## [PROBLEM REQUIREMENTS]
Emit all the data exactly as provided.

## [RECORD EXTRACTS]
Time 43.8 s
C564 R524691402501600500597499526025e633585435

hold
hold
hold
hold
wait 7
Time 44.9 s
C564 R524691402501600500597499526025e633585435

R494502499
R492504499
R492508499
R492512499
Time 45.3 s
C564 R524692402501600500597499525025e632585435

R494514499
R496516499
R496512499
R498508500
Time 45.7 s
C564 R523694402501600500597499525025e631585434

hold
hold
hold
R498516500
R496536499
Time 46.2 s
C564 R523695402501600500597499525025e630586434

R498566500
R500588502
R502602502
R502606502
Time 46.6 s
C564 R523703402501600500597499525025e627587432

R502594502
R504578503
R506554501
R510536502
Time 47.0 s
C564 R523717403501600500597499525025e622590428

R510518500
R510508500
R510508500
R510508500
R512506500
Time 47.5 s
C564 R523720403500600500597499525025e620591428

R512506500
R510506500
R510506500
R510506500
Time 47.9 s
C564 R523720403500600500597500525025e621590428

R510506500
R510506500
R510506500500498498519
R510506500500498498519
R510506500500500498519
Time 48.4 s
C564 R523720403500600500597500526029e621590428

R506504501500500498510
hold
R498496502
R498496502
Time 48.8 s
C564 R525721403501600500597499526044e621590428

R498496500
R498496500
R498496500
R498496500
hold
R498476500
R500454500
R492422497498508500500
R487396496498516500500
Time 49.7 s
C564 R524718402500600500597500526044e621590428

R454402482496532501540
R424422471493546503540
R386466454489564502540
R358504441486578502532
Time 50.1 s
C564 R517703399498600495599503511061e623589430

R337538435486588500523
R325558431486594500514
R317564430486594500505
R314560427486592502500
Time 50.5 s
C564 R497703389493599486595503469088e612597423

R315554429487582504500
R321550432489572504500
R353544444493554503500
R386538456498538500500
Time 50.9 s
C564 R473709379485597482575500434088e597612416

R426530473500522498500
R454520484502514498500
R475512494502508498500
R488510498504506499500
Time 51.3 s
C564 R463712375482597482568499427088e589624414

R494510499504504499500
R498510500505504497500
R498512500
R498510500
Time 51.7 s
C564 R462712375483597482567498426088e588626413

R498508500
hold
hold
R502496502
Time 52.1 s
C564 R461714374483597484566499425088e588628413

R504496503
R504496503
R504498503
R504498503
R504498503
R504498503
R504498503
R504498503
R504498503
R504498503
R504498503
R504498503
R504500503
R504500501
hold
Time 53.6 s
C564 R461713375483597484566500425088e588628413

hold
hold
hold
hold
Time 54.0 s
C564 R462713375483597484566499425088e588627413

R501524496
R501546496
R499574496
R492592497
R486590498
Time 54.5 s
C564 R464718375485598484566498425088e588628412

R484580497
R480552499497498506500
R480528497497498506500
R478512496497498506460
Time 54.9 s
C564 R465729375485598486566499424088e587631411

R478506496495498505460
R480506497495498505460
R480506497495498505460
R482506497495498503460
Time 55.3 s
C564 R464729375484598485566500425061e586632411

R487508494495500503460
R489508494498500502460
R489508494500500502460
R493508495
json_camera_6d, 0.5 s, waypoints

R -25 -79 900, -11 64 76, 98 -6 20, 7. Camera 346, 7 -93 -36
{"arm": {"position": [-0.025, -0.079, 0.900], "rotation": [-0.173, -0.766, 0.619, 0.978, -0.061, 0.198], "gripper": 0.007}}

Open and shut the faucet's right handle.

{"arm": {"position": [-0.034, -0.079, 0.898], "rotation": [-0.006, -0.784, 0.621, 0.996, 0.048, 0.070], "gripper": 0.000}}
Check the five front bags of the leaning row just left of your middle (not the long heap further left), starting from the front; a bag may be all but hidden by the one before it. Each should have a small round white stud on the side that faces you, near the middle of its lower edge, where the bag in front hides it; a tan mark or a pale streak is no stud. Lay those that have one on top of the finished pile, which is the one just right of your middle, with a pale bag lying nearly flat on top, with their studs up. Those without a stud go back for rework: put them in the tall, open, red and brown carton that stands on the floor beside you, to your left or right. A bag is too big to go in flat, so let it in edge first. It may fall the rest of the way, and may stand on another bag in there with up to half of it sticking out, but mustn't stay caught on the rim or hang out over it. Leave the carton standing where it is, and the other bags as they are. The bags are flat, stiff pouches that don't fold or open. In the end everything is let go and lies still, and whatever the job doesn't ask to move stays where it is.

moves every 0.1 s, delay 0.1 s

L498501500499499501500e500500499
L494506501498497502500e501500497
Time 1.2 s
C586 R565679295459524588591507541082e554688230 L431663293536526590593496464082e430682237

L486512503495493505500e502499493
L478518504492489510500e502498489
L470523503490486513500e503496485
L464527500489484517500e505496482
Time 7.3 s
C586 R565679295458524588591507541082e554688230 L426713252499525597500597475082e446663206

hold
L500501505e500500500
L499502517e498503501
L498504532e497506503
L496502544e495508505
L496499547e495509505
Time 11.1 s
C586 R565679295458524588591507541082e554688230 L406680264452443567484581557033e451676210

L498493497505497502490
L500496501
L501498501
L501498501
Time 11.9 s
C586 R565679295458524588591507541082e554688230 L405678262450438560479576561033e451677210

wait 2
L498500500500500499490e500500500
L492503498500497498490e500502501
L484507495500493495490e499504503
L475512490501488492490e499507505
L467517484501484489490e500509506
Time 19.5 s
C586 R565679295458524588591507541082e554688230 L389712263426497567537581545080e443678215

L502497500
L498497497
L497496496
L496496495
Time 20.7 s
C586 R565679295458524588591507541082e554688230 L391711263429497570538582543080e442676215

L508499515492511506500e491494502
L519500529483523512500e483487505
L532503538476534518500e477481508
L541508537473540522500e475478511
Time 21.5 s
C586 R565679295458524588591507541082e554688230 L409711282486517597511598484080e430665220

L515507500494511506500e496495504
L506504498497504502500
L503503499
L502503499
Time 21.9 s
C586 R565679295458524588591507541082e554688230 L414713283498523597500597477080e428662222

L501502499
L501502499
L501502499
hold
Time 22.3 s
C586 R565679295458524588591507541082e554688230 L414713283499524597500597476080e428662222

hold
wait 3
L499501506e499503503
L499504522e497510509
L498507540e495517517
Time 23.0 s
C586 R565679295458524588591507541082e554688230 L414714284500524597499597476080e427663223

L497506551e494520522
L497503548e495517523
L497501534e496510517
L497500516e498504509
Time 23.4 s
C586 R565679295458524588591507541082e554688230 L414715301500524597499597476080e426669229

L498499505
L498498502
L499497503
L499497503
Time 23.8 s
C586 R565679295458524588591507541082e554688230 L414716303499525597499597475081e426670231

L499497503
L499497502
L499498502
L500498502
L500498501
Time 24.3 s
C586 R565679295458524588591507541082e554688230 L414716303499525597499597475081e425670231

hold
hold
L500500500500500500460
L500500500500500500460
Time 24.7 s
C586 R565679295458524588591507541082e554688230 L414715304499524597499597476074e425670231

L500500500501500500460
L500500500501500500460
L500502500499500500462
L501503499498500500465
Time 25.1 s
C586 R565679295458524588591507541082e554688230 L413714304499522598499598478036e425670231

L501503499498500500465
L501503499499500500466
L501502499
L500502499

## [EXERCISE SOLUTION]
Time 43.8 s
C564 R524691402501600500597499526025e633585435

hold
hold
hold
hold
wait 7
Time 44.9 s
C564 R524691402501600500597499526025e633585435

R494502499
R492504499
R492508499
R492512499
Time 45.3 s
C564 R524692402501600500597499525025e632585435

R494514499
R496516499
R496512499
R498508500
Time 45.7 s
C564 R523694402501600500597499525025e631585434

hold
hold
hold
R498516500
R496536499
Time 46.2 s
C564 R523695402501600500597499525025e630586434

R498566500
R500588502
R502602502
R502606502
Time 46.6 s
C564 R523703402501600500597499525025e627587432

R502594502
R504578503
R506554501
R510536502
Time 47.0 s
C564 R523717403501600500597499525025e622590428

R510518500
R510508500
R510508500
R510508500
R512506500
Time 47.5 s
C564 R523720403500600500597499525025e620591428

R512506500
R510506500
R510506500
R510506500
Time 47.9 s
C564 R523720403500600500597500525025e621590428

R510506500
R510506500
R510506500500498498519
R510506500500498498519
R510506500500500498519
Time 48.4 s
C564 R523720403500600500597500526029e621590428

R506504501500500498510
hold
R498496502
R498496502
Time 48.8 s
C564 R525721403501600500597499526044e621590428

R498496500
R498496500
R498496500
R498496500
hold
R498476500
R500454500
R492422497498508500500
R487396496498516500500
Time 49.7 s
C564 R524718402500600500597500526044e621590428

R454402482496532501540
R424422471493546503540
R386466454489564502540
R358504441486578502532
Time 50.1 s
C564 R517703399498600495599503511061e623589430

R337538435486588500523
R325558431486594500514
R317564430486594500505
R314560427486592502500
Time 50.5 s
C564 R497703389493599486595503469088e612597423

R315554429487582504500
R321550432489572504500
R353544444493554503500
R386538456498538500500
Time 50.9 s
C564 R473709379485597482575500434088e597612416

R426530473500522498500
R454520484502514498500
R475512494502508498500
R488510498504506499500
Time 51.3 s
C564 R463712375482597482568499427088e589624414

R494510499504504499500
R498510500505504497500
R498512500
R498510500
Time 51.7 s
C564 R462712375483597482567498426088e588626413

R498508500
hold
hold
R502496502
Time 52.1 s
C564 R461714374483597484566499425088e588628413

R504496503
R504496503
R504498503
R504498503
R504498503
R504498503
R504498503
R504498503
R504498503
R504498503
R504498503
R504498503
R504500503
R504500501
hold
Time 53.6 s
C564 R461713375483597484566500425088e588628413

hold
hold
hold
hold
Time 54.0 s
C564 R462713375483597484566499425088e588627413

R501524496
R501546496
R499574496
R492592497
R486590498
Time 54.5 s
C564 R464718375485598484566498425088e588628412

R484580497
R480552499497498506500
R480528497497498506500
R478512496497498506460
Time 54.9 s
C564 R465729375485598486566499424088e587631411

R478506496495498505460
R480506497495498505460
R480506497495498505460
R482506497495498503460
Time 55.3 s
C564 R464729375484598485566500425061e586632411

R487508494495500503460
R489508494498500502460
R489508494500500502460
R493508495
json_camera_6d, 0.5 s, waypoints

R -25 -79 900, -11 64 76, 98 -6 20, 7. Camera 346, 7 -93 -36
{"arm": {"position": [-0.025, -0.079, 0.900], "rotation": [-0.173, -0.766, 0.619, 0.978, -0.061, 0.198], "gripper": 0.007}}

Open and shut the faucet's right handle.

{"arm": {"position": [-0.034, -0.079, 0.898], "rotation": [-0.006, -0.784, 0.621, 0.996, 0.048, 0.070], "gripper": 0.000}}
Check the five front bags of the leaning row just left of your middle (not the long heap further left), starting from the front; a bag may be all but hidden by the one before it. Each should have a small round white stud on the side that faces you, near the middle of its lower edge, where the bag in front hides it; a tan mark or a pale streak is no stud. Lay those that have one on top of the finished pile, which is the one just right of your middle, with a pale bag lying nearly flat on top, with their studs up. Those without a stud go back for rework: put them in the tall, open, red and brown carton that stands on the floor beside you, to your left or right. A bag is too big to go in flat, so let it in edge first. It may fall the rest of the way, and may stand on another bag in there with up to half of it sticking out, but mustn't stay caught on the rim or hang out over it. Leave the carton standing where it is, and the other bags as they are. The bags are flat, stiff pouches that don't fold or open. In the end everything is let go and lies still, and whatever the job doesn't ask to move stays where it is.

moves every 0.1 s, delay 0.1 s

L498501500499499501500e500500499
L494506501498497502500e501500497
Time 1.2 s
C586 R565679295459524588591507541082e554688230 L431663293536526590593496464082e430682237

L486512503495493505500e502499493
L478518504492489510500e502498489
L470523503490486513500e503496485
L464527500489484517500e505496482
Time 7.3 s
C586 R565679295458524588591507541082e554688230 L426713252499525597500597475082e446663206

hold
L500501505e500500500
L499502517e498503501
L498504532e497506503
L496502544e495508505
L496499547e495509505
Time 11.1 s
C586 R565679295458524588591507541082e554688230 L406680264452443567484581557033e451676210

L498493497505497502490
L500496501
L501498501
L501498501
Time 11.9 s
C586 R565679295458524588591507541082e554688230 L405678262450438560479576561033e451677210

wait 2
L498500500500500499490e500500500
L492503498500497498490e500502501
L484507495500493495490e499504503
L475512490501488492490e499507505
L467517484501484489490e500509506
Time 19.5 s
C586 R565679295458524588591507541082e554688230 L389712263426497567537581545080e443678215

L502497500
L498497497
L497496496
L496496495
Time 20.7 s
C586 R565679295458524588591507541082e554688230 L391711263429497570538582543080e442676215

L508499515492511506500e491494502
L519500529483523512500e483487505
L532503538476534518500e477481508
L541508537473540522500e475478511
Time 21.5 s
C586 R565679295458524588591507541082e554688230 L409711282486517597511598484080e430665220

L515507500494511506500e496495504
L506504498497504502500
L503503499
L502503499
Time 21.9 s
C586 R565679295458524588591507541082e554688230 L414713283498523597500597477080e428662222

L501502499
L501502499
L501502499
hold
Time 22.3 s
C586 R565679295458524588591507541082e554688230 L414713283499524597500597476080e428662222

hold
wait 3
L499501506e499503503
L499504522e497510509
L498507540e495517517
Time 23.0 s
C586 R565679295458524588591507541082e554688230 L414714284500524597499597476080e427663223

L497506551e494520522
L497503548e495517523
L497501534e496510517
L497500516e498504509
Time 23.4 s
C586 R565679295458524588591507541082e554688230 L414715301500524597499597476080e426669229

L498499505
L498498502
L499497503
L499497503
Time 23.8 s
C586 R565679295458524588591507541082e554688230 L414716303499525597499597475081e426670231

L499497503
L499497502
L499498502
L500498502
L500498501
Time 24.3 s
C586 R565679295458524588591507541082e554688230 L414716303499525597499597475081e425670231

hold
hold
L500500500500500500460
L500500500500500500460
Time 24.7 s
C586 R565679295458524588591507541082e554688230 L414715304499524597499597476074e425670231

L500500500501500500460
L500500500501500500460
L500502500499500500462
L501503499498500500465
Time 25.1 s
C586 R565679295458524588591507541082e554688230 L413714304499522598499598478036e425670231

L501503499498500500465
L501503499499500500466
L501502499
L500502499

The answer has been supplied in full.